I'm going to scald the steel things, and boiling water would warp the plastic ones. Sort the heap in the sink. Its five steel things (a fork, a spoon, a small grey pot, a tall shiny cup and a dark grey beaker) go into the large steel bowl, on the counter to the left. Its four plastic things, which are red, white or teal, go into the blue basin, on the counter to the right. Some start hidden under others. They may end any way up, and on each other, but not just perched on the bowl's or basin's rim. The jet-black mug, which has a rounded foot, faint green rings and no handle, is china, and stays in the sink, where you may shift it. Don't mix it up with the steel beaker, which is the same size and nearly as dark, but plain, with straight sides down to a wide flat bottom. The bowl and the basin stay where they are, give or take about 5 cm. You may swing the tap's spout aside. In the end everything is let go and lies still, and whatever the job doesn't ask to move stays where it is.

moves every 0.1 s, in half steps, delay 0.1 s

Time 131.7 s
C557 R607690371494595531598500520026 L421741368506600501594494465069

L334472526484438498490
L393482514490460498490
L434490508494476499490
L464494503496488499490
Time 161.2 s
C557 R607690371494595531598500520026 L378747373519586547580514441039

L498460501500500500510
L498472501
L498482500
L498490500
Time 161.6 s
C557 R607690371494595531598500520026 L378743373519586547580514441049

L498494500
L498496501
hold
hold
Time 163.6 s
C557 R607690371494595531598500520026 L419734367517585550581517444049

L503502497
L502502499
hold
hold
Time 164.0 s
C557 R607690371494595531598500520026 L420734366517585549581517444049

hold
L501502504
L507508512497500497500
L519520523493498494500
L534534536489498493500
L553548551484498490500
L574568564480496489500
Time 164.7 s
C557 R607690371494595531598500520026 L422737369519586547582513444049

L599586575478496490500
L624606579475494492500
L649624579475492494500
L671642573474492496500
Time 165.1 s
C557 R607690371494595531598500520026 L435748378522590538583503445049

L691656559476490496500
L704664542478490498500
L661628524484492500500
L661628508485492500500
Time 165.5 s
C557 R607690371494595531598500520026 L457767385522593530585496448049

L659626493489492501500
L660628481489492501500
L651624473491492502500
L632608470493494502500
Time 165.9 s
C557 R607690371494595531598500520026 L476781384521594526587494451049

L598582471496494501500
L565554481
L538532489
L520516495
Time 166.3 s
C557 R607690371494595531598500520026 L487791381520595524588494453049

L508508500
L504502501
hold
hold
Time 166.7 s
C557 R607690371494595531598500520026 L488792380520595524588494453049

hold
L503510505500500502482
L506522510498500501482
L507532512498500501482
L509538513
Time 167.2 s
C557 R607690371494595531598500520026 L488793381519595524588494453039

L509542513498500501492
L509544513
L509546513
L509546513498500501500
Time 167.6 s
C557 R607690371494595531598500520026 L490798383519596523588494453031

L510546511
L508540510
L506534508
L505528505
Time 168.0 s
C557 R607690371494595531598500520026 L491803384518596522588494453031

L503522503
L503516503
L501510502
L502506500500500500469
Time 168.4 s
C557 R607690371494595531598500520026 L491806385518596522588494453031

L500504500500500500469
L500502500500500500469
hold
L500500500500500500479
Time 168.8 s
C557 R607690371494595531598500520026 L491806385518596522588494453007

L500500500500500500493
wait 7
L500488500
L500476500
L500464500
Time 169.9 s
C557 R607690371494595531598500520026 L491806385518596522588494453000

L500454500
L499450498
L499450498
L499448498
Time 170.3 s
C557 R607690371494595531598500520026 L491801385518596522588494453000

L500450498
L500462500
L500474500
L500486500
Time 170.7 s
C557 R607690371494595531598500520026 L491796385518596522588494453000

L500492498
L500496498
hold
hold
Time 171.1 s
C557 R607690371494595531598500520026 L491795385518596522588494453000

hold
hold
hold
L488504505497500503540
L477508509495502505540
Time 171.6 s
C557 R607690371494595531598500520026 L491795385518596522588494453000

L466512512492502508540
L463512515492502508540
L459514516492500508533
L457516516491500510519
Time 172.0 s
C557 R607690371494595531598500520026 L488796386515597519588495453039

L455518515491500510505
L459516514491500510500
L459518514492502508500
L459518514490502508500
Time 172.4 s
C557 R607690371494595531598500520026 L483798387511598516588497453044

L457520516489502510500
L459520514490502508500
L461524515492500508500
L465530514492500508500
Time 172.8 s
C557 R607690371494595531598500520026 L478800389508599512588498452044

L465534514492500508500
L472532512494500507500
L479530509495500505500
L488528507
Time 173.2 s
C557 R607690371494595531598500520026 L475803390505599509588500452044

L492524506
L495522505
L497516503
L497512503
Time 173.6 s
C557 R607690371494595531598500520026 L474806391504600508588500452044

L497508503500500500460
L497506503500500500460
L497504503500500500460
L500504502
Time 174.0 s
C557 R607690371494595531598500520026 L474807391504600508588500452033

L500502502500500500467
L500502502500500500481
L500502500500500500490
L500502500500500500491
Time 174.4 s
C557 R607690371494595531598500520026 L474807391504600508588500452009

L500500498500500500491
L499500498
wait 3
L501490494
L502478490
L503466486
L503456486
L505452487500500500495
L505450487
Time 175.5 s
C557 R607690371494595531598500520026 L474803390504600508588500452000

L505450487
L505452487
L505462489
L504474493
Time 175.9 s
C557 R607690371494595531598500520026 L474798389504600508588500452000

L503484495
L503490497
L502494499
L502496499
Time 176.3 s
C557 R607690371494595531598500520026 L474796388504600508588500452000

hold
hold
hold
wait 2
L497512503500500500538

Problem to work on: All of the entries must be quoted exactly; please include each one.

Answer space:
I'm going to scald the steel things, and boiling water would warp the plastic ones. Sort the heap in the sink. Its five steel things (a fork, a spoon, a small grey pot, a tall shiny cup and a dark grey beaker) go into the large steel bowl, on the counter to the left. Its four plastic things, which are red, white or teal, go into the blue basin, on the counter to the right. Some start hidden under others. They may end any way up, and on each other, but not just perched on the bowl's or basin's rim. The jet-black mug, which has a rounded foot, faint green rings and no handle, is china, and stays in the sink, where you may shift it. Don't mix it up with the steel beaker, which is the same size and nearly as dark, but plain, with straight sides down to a wide flat bottom. The bowl and the basin stay where they are, give or take about 5 cm. You may swing the tap's spout aside. In the end everything is let go and lies still, and whatever the job doesn't ask to move stays where it is.

moves every 0.1 s, in half steps, delay 0.1 s

Time 131.7 s
C557 R607690371494595531598500520026 L421741368506600501594494465069

L334472526484438498490
L393482514490460498490
L434490508494476499490
L464494503496488499490
Time 161.2 s
C557 R607690371494595531598500520026 L378747373519586547580514441039

L498460501500500500510
L498472501
L498482500
L498490500
Time 161.6 s
C557 R607690371494595531598500520026 L378743373519586547580514441049

L498494500
L498496501
hold
hold
Time 163.6 s
C557 R607690371494595531598500520026 L419734367517585550581517444049

L503502497
L502502499
hold
hold
Time 164.0 s
C557 R607690371494595531598500520026 L420734366517585549581517444049

hold
L501502504
L507508512497500497500
L519520523493498494500
L534534536489498493500
L553548551484498490500
L574568564480496489500
Time 164.7 s
C557 R607690371494595531598500520026 L422737369519586547582513444049

L599586575478496490500
L624606579475494492500
L649624579475492494500
L671642573474492496500
Time 165.1 s
C557 R607690371494595531598500520026 L435748378522590538583503445049

L691656559476490496500
L704664542478490498500
L661628524484492500500
L661628508485492500500
Time 165.5 s
C557 R607690371494595531598500520026 L457767385522593530585496448049

L659626493489492501500
L660628481489492501500
L651624473491492502500
L632608470493494502500
Time 165.9 s
C557 R607690371494595531598500520026 L476781384521594526587494451049

L598582471496494501500
L565554481
L538532489
L520516495
Time 166.3 s
C557 R607690371494595531598500520026 L487791381520595524588494453049

L508508500
L504502501
hold
hold
Time 166.7 s
C557 R607690371494595531598500520026 L488792380520595524588494453049

hold
L503510505500500502482
L506522510498500501482
L507532512498500501482
L509538513
Time 167.2 s
C557 R607690371494595531598500520026 L488793381519595524588494453039

L509542513498500501492
L509544513
L509546513
L509546513498500501500
Time 167.6 s
C557 R607690371494595531598500520026 L490798383519596523588494453031

L510546511
L508540510
L506534508
L505528505
Time 168.0 s
C557 R607690371494595531598500520026 L491803384518596522588494453031

L503522503
L503516503
L501510502
L502506500500500500469
Time 168.4 s
C557 R607690371494595531598500520026 L491806385518596522588494453031

L500504500500500500469
L500502500500500500469
hold
L500500500500500500479
Time 168.8 s
C557 R607690371494595531598500520026 L491806385518596522588494453007

L500500500500500500493
wait 7
L500488500
L500476500
L500464500
Time 169.9 s
C557 R607690371494595531598500520026 L491806385518596522588494453000

L500454500
L499450498
L499450498
L499448498
Time 170.3 s
C557 R607690371494595531598500520026 L491801385518596522588494453000

L500450498
L500462500
L500474500
L500486500
Time 170.7 s
C557 R607690371494595531598500520026 L491796385518596522588494453000

L500492498
L500496498
hold
hold
Time 171.1 s
C557 R607690371494595531598500520026 L491795385518596522588494453000

hold
hold
hold
L488504505497500503540
L477508509495502505540
Time 171.6 s
C557 R607690371494595531598500520026 L491795385518596522588494453000

L466512512492502508540
L463512515492502508540
L459514516492500508533
L457516516491500510519
Time 172.0 s
C557 R607690371494595531598500520026 L488796386515597519588495453039

L455518515491500510505
L459516514491500510500
L459518514492502508500
L459518514490502508500
Time 172.4 s
C557 R607690371494595531598500520026 L483798387511598516588497453044

L457520516489502510500
L459520514490502508500
L461524515492500508500
L465530514492500508500
Time 172.8 s
C557 R607690371494595531598500520026 L478800389508599512588498452044

L465534514492500508500
L472532512494500507500
L479530509495500505500
L488528507
Time 173.2 s
C557 R607690371494595531598500520026 L475803390505599509588500452044

L492524506
L495522505
L497516503
L497512503
Time 173.6 s
C557 R607690371494595531598500520026 L474806391504600508588500452044

L497508503500500500460
L497506503500500500460
L497504503500500500460
L500504502
Time 174.0 s
C557 R607690371494595531598500520026 L474807391504600508588500452033

L500502502500500500467
L500502502500500500481
L500502500500500500490
L500502500500500500491
Time 174.4 s
C557 R607690371494595531598500520026 L474807391504600508588500452009

L500500498500500500491
L499500498
wait 3
L501490494
L502478490
L503466486
L503456486
L505452487500500500495
L505450487
Time 175.5 s
C557 R607690371494595531598500520026 L474803390504600508588500452000

L505450487
L505452487
L505462489
L504474493
Time 175.9 s
C557 R607690371494595531598500520026 L474798389504600508588500452000

L503484495
L503490497
L502494499
L502496499
Time 176.3 s
C557 R607690371494595531598500520026 L474796388504600508588500452000

hold
hold
hold
wait 2
L497512503500500500538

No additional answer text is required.